Colloidal graphite is finely powdered graphite suspended in a liquid carrier (usually water and alcohol), usually with a small amount of a polymeric binder. This colloidal graphite may be applied to surfaces by painting or other methods in order to form dry, adherent, conducting films of graphite.
This is a new type of conductive lubricant used in nuclear power plants and other facilities for anti-seize, thread lubrication and as an EMI shielding. It is used in conjunction with a thermoplastic resin to create a dry film conductive lubricant that has high radiation resistance and is easy to apply by spray, dip or brush.
It also prevents galling – the transfer of metal between surfaces. This can be a problem in many different environments, including nuclear, manufacturing and industrial settings.
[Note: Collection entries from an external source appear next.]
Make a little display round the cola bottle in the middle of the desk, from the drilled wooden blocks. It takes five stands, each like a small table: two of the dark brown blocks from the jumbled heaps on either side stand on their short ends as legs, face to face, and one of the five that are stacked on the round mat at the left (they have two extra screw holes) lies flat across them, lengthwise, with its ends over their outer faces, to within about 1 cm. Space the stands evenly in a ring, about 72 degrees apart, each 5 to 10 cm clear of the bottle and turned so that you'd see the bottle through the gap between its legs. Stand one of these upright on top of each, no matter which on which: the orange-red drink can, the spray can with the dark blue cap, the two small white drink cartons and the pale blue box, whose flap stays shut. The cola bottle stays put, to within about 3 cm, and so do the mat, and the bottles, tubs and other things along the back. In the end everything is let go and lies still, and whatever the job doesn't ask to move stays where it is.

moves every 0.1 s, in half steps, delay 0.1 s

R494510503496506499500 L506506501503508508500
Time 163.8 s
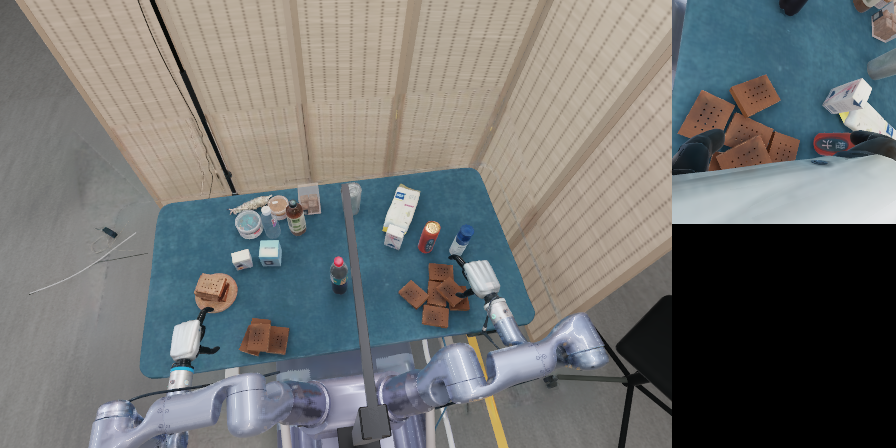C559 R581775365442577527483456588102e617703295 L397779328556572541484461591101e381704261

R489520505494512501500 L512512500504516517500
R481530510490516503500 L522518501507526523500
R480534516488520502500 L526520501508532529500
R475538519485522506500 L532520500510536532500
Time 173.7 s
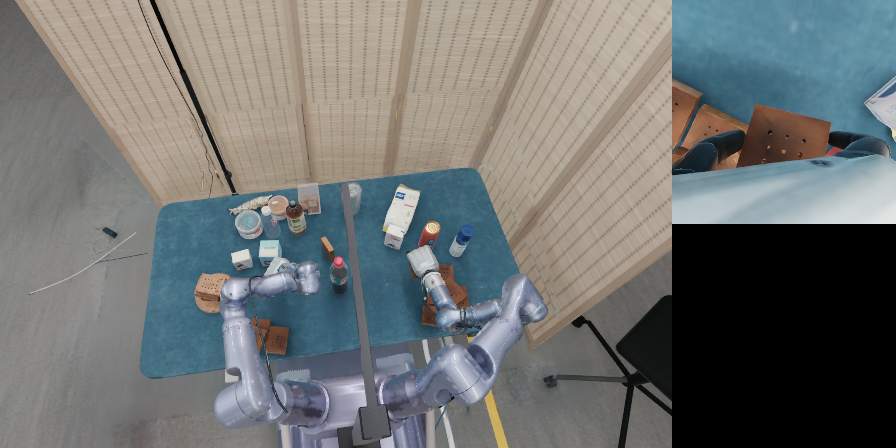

Graphite is a non-corrosive, hydrophobic material, meaning that it repels water. This makes it a great choice for use in high-temperature settings, dusty environments and where oil-based lubricants tend to fail.
It can be easily diluted with water to form an effective lubricant, or it can be mixed with a petroleum-based liquid for application in an oily environment. It is easy to apply, and it doesn’t leave a mess or residue behind.
The graphite is reduced to a colloidal size and mixed with a stabilizer such as polyvinyl pyrrolidone. This allows the suspension to become stable throughout an acid-alkaline range of from pH 4.3 to 11.3 or higher.